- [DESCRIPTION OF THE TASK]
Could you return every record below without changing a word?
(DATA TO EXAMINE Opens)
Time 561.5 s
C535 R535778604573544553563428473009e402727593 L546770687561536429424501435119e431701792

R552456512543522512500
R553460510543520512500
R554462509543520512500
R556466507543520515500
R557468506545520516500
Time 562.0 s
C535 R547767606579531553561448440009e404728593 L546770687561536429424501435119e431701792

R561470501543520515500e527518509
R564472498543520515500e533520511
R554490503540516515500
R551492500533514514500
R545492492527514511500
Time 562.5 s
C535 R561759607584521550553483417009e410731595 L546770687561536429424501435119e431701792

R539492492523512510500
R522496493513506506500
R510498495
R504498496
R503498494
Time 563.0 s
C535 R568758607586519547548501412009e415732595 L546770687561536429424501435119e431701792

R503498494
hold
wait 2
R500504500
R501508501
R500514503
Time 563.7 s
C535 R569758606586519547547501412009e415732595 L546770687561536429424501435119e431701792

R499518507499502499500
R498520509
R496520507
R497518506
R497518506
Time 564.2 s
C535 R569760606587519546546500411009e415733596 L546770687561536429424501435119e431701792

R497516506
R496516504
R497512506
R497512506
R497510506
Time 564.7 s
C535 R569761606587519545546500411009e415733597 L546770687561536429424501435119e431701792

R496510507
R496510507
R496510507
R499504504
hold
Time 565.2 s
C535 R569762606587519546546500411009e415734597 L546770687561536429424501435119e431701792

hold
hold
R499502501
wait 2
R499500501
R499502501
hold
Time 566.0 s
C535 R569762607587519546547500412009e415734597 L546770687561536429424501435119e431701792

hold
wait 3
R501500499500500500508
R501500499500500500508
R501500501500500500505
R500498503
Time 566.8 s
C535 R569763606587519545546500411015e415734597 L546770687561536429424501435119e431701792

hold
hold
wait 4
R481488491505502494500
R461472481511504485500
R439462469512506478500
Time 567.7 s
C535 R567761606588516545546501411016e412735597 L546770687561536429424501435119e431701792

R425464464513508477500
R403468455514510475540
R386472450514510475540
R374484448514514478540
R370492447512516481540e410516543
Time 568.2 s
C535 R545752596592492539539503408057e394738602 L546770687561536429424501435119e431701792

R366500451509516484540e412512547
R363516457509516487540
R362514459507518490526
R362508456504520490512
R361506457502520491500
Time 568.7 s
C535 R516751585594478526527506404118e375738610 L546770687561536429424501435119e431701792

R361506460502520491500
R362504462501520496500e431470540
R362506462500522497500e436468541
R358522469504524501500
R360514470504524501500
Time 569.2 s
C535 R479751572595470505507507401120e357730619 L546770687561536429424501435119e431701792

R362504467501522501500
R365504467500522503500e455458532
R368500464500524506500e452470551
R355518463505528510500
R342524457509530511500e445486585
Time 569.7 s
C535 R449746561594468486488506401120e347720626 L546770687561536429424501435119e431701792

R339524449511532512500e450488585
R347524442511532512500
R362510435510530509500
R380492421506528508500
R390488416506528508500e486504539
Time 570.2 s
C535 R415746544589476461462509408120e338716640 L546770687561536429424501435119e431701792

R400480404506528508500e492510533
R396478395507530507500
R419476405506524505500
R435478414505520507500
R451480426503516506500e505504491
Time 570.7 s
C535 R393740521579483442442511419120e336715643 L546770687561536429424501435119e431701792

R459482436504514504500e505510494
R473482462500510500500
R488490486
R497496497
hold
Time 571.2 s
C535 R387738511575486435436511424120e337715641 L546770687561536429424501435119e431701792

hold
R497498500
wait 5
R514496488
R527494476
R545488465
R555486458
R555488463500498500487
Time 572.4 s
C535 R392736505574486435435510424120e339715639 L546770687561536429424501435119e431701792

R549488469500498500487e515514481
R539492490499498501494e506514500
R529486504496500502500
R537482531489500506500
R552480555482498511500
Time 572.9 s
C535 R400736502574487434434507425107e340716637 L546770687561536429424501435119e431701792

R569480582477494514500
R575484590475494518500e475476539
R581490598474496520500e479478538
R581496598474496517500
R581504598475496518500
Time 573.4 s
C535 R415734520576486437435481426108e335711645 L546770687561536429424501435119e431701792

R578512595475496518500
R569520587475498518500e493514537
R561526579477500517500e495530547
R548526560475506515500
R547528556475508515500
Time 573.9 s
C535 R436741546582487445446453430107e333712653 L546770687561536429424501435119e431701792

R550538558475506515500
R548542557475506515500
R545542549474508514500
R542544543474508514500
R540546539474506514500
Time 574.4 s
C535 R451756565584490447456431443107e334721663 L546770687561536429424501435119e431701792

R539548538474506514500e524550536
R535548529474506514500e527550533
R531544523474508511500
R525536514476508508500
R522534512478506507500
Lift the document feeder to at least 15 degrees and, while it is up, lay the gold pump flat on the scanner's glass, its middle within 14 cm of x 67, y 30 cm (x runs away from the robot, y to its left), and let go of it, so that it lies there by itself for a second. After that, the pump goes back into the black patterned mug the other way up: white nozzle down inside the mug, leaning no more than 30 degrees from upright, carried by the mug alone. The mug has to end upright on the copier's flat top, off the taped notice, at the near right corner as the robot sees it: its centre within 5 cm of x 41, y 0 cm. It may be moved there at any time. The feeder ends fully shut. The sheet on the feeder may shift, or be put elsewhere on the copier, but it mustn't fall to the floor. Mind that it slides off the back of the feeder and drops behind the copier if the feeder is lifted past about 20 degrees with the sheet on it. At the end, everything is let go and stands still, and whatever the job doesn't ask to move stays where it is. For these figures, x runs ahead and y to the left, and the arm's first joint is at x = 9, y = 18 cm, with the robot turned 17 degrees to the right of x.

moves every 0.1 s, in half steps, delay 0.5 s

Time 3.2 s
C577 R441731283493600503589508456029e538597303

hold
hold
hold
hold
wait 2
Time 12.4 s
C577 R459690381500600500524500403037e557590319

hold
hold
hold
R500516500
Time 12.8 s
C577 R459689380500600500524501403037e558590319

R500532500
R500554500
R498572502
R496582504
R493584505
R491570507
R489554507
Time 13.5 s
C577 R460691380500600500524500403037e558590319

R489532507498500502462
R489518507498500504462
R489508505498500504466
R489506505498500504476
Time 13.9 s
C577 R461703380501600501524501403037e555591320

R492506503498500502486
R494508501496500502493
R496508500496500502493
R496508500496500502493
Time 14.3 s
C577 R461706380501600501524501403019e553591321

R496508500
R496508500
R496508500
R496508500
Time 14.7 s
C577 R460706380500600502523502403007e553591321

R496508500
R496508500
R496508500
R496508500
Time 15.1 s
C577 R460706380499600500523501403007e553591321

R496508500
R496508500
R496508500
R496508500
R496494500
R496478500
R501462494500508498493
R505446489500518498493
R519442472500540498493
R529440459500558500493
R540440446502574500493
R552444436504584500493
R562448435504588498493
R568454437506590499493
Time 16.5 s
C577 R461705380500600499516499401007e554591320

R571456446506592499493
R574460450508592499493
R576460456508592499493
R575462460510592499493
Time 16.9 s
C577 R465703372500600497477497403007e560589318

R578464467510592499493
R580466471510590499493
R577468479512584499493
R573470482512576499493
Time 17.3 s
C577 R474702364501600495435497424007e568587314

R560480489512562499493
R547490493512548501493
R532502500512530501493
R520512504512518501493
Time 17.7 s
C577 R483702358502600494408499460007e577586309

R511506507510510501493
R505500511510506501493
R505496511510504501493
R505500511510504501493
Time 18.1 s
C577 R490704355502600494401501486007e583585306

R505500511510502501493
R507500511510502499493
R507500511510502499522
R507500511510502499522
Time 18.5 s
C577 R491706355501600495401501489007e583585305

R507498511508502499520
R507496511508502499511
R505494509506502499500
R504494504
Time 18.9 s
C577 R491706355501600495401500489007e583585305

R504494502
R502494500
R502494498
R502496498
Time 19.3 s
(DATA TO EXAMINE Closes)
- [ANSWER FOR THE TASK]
Time 561.5 s
C535 R535778604573544553563428473009e402727593 L546770687561536429424501435119e431701792

R552456512543522512500
R553460510543520512500
R554462509543520512500
R556466507543520515500
R557468506545520516500
Time 562.0 s
C535 R547767606579531553561448440009e404728593 L546770687561536429424501435119e431701792

R561470501543520515500e527518509
R564472498543520515500e533520511
R554490503540516515500
R551492500533514514500
R545492492527514511500
Time 562.5 s
C535 R561759607584521550553483417009e410731595 L546770687561536429424501435119e431701792

R539492492523512510500
R522496493513506506500
R510498495
R504498496
R503498494
Time 563.0 s
C535 R568758607586519547548501412009e415732595 L546770687561536429424501435119e431701792

R503498494
hold
wait 2
R500504500
R501508501
R500514503
Time 563.7 s
C535 R569758606586519547547501412009e415732595 L546770687561536429424501435119e431701792

R499518507499502499500
R498520509
R496520507
R497518506
R497518506
Time 564.2 s
C535 R569760606587519546546500411009e415733596 L546770687561536429424501435119e431701792

R497516506
R496516504
R497512506
R497512506
R497510506
Time 564.7 s
C535 R569761606587519545546500411009e415733597 L546770687561536429424501435119e431701792

R496510507
R496510507
R496510507
R499504504
hold
Time 565.2 s
C535 R569762606587519546546500411009e415734597 L546770687561536429424501435119e431701792

hold
hold
R499502501
wait 2
R499500501
R499502501
hold
Time 566.0 s
C535 R569762607587519546547500412009e415734597 L546770687561536429424501435119e431701792

hold
wait 3
R501500499500500500508
R501500499500500500508
R501500501500500500505
R500498503
Time 566.8 s
C535 R569763606587519545546500411015e415734597 L546770687561536429424501435119e431701792

hold
hold
wait 4
R481488491505502494500
R461472481511504485500
R439462469512506478500
Time 567.7 s
C535 R567761606588516545546501411016e412735597 L546770687561536429424501435119e431701792

R425464464513508477500
R403468455514510475540
R386472450514510475540
R374484448514514478540
R370492447512516481540e410516543
Time 568.2 s
C535 R545752596592492539539503408057e394738602 L546770687561536429424501435119e431701792

R366500451509516484540e412512547
R363516457509516487540
R362514459507518490526
R362508456504520490512
R361506457502520491500
Time 568.7 s
C535 R516751585594478526527506404118e375738610 L546770687561536429424501435119e431701792

R361506460502520491500
R362504462501520496500e431470540
R362506462500522497500e436468541
R358522469504524501500
R360514470504524501500
Time 569.2 s
C535 R479751572595470505507507401120e357730619 L546770687561536429424501435119e431701792

R362504467501522501500
R365504467500522503500e455458532
R368500464500524506500e452470551
R355518463505528510500
R342524457509530511500e445486585
Time 569.7 s
C535 R449746561594468486488506401120e347720626 L546770687561536429424501435119e431701792

R339524449511532512500e450488585
R347524442511532512500
R362510435510530509500
R380492421506528508500
R390488416506528508500e486504539
Time 570.2 s
C535 R415746544589476461462509408120e338716640 L546770687561536429424501435119e431701792

R400480404506528508500e492510533
R396478395507530507500
R419476405506524505500
R435478414505520507500
R451480426503516506500e505504491
Time 570.7 s
C535 R393740521579483442442511419120e336715643 L546770687561536429424501435119e431701792

R459482436504514504500e505510494
R473482462500510500500
R488490486
R497496497
hold
Time 571.2 s
C535 R387738511575486435436511424120e337715641 L546770687561536429424501435119e431701792

hold
R497498500
wait 5
R514496488
R527494476
R545488465
R555486458
R555488463500498500487
Time 572.4 s
C535 R392736505574486435435510424120e339715639 L546770687561536429424501435119e431701792

R549488469500498500487e515514481
R539492490499498501494e506514500
R529486504496500502500
R537482531489500506500
R552480555482498511500
Time 572.9 s
C535 R400736502574487434434507425107e340716637 L546770687561536429424501435119e431701792

R569480582477494514500
R575484590475494518500e475476539
R581490598474496520500e479478538
R581496598474496517500
R581504598475496518500
Time 573.4 s
C535 R415734520576486437435481426108e335711645 L546770687561536429424501435119e431701792

R578512595475496518500
R569520587475498518500e493514537
R561526579477500517500e495530547
R548526560475506515500
R547528556475508515500
Time 573.9 s
C535 R436741546582487445446453430107e333712653 L546770687561536429424501435119e431701792

R550538558475506515500
R548542557475506515500
R545542549474508514500
R542544543474508514500
R540546539474506514500
Time 574.4 s
C535 R451756565584490447456431443107e334721663 L546770687561536429424501435119e431701792

R539548538474506514500e524550536
R535548529474506514500e527550533
R531544523474508511500
R525536514476508508500
R522534512478506507500
Lift the document feeder to at least 15 degrees and, while it is up, lay the gold pump flat on the scanner's glass, its middle within 14 cm of x 67, y 30 cm (x runs away from the robot, y to its left), and let go of it, so that it lies there by itself for a second. After that, the pump goes back into the black patterned mug the other way up: white nozzle down inside the mug, leaning no more than 30 degrees from upright, carried by the mug alone. The mug has to end upright on the copier's flat top, off the taped notice, at the near right corner as the robot sees it: its centre within 5 cm of x 41, y 0 cm. It may be moved there at any time. The feeder ends fully shut. The sheet on the feeder may shift, or be put elsewhere on the copier, but it mustn't fall to the floor. Mind that it slides off the back of the feeder and drops behind the copier if the feeder is lifted past about 20 degrees with the sheet on it. At the end, everything is let go and stands still, and whatever the job doesn't ask to move stays where it is. For these figures, x runs ahead and y to the left, and the arm's first joint is at x = 9, y = 18 cm, with the robot turned 17 degrees to the right of x.

moves every 0.1 s, in half steps, delay 0.5 s

Time 3.2 s
C577 R441731283493600503589508456029e538597303

hold
hold
hold
hold
wait 2
Time 12.4 s
C577 R459690381500600500524500403037e557590319

hold
hold
hold
R500516500
Time 12.8 s
C577 R459689380500600500524501403037e558590319

R500532500
R500554500
R498572502
R496582504
R493584505
R491570507
R489554507
Time 13.5 s
C577 R460691380500600500524500403037e558590319

R489532507498500502462
R489518507498500504462
R489508505498500504466
R489506505498500504476
Time 13.9 s
C577 R461703380501600501524501403037e555591320

R492506503498500502486
R494508501496500502493
R496508500496500502493
R496508500496500502493
Time 14.3 s
C577 R461706380501600501524501403019e553591321

R496508500
R496508500
R496508500
R496508500
Time 14.7 s
C577 R460706380500600502523502403007e553591321

R496508500
R496508500
R496508500
R496508500
Time 15.1 s
C577 R460706380499600500523501403007e553591321

R496508500
R496508500
R496508500
R496508500
R496494500
R496478500
R501462494500508498493
R505446489500518498493
R519442472500540498493
R529440459500558500493
R540440446502574500493
R552444436504584500493
R562448435504588498493
R568454437506590499493
Time 16.5 s
C577 R461705380500600499516499401007e554591320

R571456446506592499493
R574460450508592499493
R576460456508592499493
R575462460510592499493
Time 16.9 s
C577 R465703372500600497477497403007e560589318

R578464467510592499493
R580466471510590499493
R577468479512584499493
R573470482512576499493
Time 17.3 s
C577 R474702364501600495435497424007e568587314

R560480489512562499493
R547490493512548501493
R532502500512530501493
R520512504512518501493
Time 17.7 s
C577 R483702358502600494408499460007e577586309

R511506507510510501493
R505500511510506501493
R505496511510504501493
R505500511510504501493
Time 18.1 s
C577 R490704355502600494401501486007e583585306

R505500511510502501493
R507500511510502499493
R507500511510502499522
R507500511510502499522
Time 18.5 s
C577 R491706355501600495401501489007e583585305

R507498511508502499520
R507496511508502499511
R505494509506502499500
R504494504
Time 18.9 s
C577 R491706355501600495401500489007e583585305

R504494502
R502494500
R502494498
R502496498
Time 19.3 s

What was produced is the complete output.